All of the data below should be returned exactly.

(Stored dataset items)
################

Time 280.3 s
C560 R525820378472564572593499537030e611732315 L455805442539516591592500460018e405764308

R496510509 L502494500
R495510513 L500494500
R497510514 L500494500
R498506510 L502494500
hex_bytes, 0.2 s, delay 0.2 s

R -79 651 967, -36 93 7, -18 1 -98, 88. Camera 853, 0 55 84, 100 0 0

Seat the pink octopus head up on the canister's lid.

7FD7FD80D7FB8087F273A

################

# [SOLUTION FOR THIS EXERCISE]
Time 280.3 s
C560 R525820378472564572593499537030e611732315 L455805442539516591592500460018e405764308

R496510509 L502494500
R495510513 L500494500
R497510514 L500494500
R498506510 L502494500
hex_bytes, 0.2 s, delay 0.2 s

R -79 651 967, -36 93 7, -18 1 -98, 88. Camera 853, 0 55 84, 100 0 0

Seat the pink octopus head up on the canister's lid.

7FD7FD80D7FB8087F273A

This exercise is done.